The gradual delivery of small quantities of insulin which is similar to the healthy pancreas’ secretion of insulin is called a basal dose while a bigger dose of insulin delivered just before the consumption of food to act on the predictable increase in blood sugar levels is known as a bolus dose. The bolus dose is determined by knowing the amount of carbohydrates in the food eaten.
Insulin Pumping : Pros and Cons – Video Guide
Information on the Pump
There can be many questions that need answers in the use of a pump every second of the day. So, below is some information on the use of the pump.
- Many pumps are water-resistant : Yes, they are sufficiently waterproof to present no problems if they ever get wet. And the good news is that there are even some which are not just waterproof but also shock-resistant!
- The tubing which comes with the infusion sets is usually long enough : With the extra length of tubing, you can place your infusion set away from the tub while bathing or somewhere safe on the floor or a chair beside your bed as you sleep.
- Wear your pumps to bed : The purpose of the pump is to have it deliver insulin 24 hours a day, even as you sleep. With the tubing so long, there are so many places you can put your pump, the nearest being your pajama pocket and the farthest can be your dressing table.
- It is possible to have them unobtrusive : Nobody needs to know that you are wearing a pump unless you want them to. Wear it like you would a beeper or a cell phone. You can even wear them beneath your clothes with pouches strapped onto your body.
- Pumps can be taken off for an hour : There may be times when you belief your pump too cumbersome to have around. You may wish to shower, swim, and enjoy sex without its presence. So, disconnect the pump but remember to test blood sugar levels before you attach it on again.
Always understand the directions given on the use for the pump you use to know everything about it. Consult your doctor too as may give further instructions concerning the disconnecting of the pump as well as other matters. A CDE(Professional Pump Trainer) can be of assistance too.
Insurance and Medicare Coverage
You pay a huge sum of money for an insulin pump as they cost approximately 6,000 dollars which does not include expenses for infusion sets and other necessities which can amount to a quite a sum of money.
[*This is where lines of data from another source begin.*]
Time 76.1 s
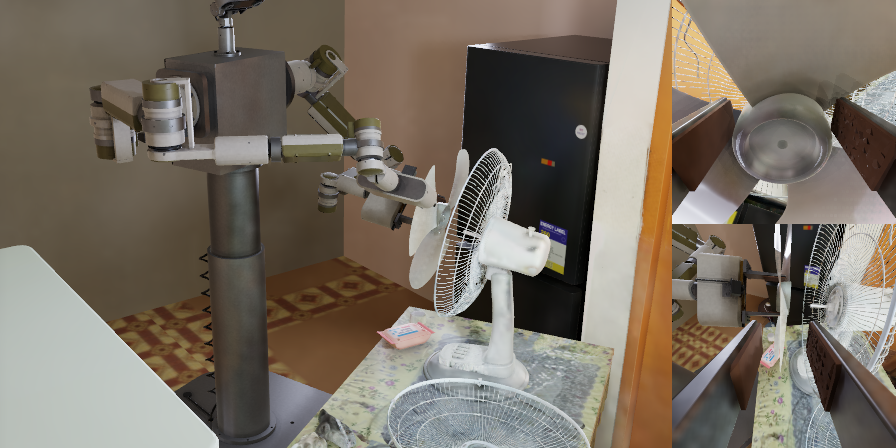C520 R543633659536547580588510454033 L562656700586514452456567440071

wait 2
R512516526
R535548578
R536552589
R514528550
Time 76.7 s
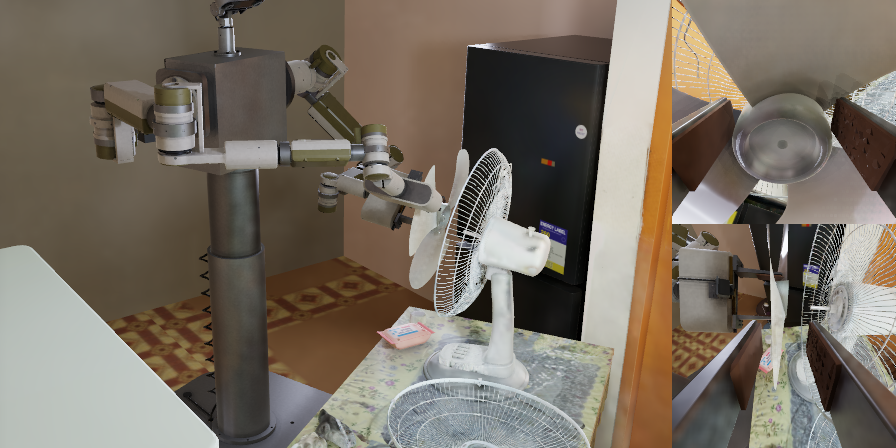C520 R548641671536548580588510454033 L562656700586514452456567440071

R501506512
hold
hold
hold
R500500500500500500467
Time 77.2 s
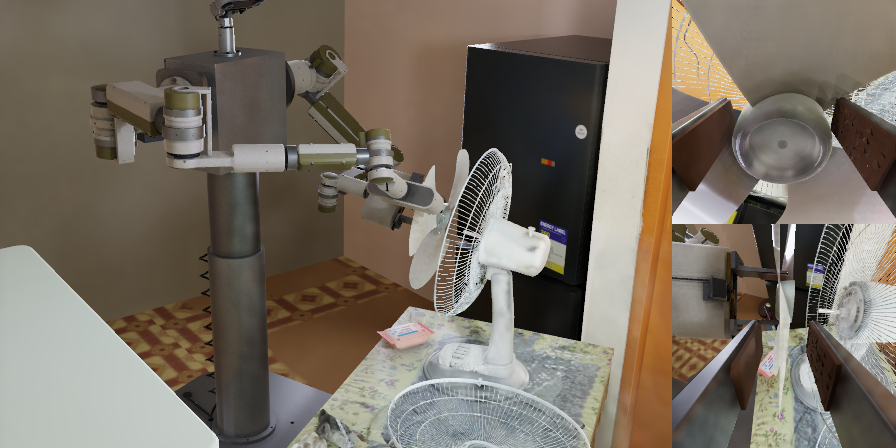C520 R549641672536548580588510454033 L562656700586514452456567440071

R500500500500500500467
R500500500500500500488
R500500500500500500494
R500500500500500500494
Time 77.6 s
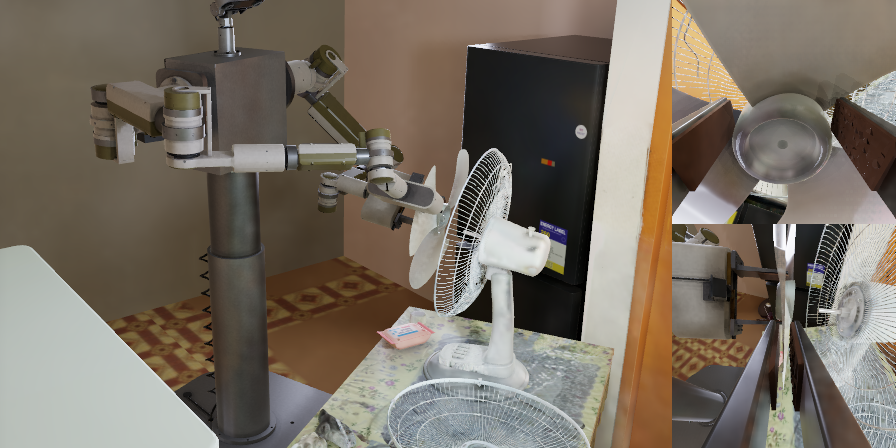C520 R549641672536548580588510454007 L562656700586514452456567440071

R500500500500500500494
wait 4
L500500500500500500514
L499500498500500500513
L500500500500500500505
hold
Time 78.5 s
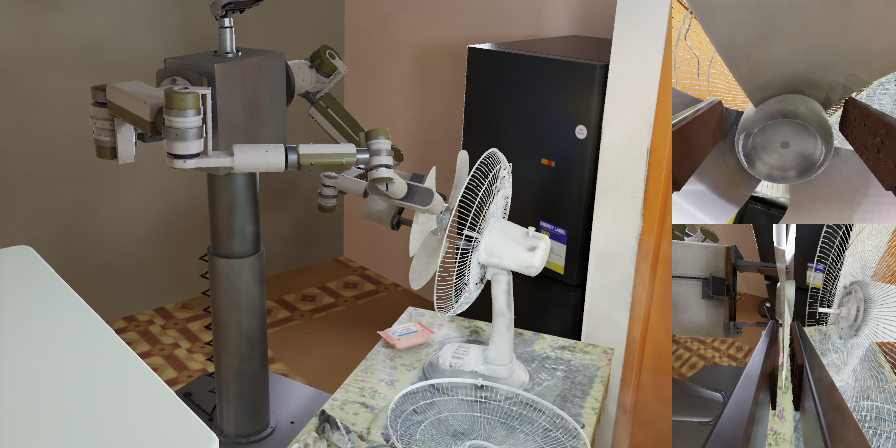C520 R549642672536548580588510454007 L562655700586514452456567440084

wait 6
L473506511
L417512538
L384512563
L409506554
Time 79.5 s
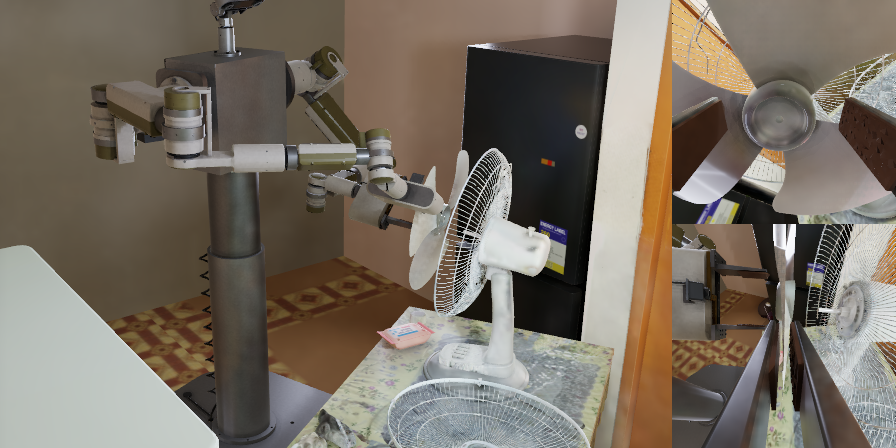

Fortunately, more and more insurance companies are taking into consideration the fact that helping to ensure excellent control of sugar levels can lead to less diabetes-connected complications. So, they do extend cover for pump purchase, hoping to give out less for treatments of complications.
To get approval for Medicare’s insulin pumps coverage, type 1 as well as type 2 diabetics has to undergo standardized medical examinations carried out by a doctor. After such clinical tests, both you and your doctor must consider if you qualify for the coverage. If you think you do, then it is up to the doctor and Medicare to decide whether you fulfill the medicare guidelines for such coverage.